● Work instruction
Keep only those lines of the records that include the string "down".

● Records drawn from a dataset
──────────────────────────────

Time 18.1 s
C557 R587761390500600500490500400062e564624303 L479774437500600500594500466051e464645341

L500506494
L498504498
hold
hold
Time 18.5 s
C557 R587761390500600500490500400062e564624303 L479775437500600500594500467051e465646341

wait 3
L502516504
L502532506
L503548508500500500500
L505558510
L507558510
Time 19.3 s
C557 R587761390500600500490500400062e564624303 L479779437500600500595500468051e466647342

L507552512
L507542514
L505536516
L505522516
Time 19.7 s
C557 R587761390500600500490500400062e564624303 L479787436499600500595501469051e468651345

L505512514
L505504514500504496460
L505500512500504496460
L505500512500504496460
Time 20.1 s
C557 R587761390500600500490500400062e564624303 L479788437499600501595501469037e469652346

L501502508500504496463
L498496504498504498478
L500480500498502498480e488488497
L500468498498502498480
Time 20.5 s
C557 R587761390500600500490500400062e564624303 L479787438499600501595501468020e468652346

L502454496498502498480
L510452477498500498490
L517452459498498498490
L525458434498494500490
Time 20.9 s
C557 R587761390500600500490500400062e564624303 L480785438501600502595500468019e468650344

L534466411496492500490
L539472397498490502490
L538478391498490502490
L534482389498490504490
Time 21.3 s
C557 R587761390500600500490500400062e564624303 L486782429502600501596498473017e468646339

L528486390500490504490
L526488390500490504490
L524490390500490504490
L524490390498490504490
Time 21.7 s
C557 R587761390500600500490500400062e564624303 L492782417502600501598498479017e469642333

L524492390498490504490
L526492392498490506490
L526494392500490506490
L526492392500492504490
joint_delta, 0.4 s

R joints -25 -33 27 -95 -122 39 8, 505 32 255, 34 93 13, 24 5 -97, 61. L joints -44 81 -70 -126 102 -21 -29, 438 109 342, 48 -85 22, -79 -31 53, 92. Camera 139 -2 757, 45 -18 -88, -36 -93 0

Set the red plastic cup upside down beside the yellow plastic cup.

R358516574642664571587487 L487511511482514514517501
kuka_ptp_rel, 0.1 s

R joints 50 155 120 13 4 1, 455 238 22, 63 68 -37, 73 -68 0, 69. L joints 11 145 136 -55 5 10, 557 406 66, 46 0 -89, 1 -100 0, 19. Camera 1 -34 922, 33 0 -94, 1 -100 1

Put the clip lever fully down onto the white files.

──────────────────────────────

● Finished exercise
Set the red plastic cup upside down beside the yellow plastic cup.
Put the clip lever fully down onto the white files.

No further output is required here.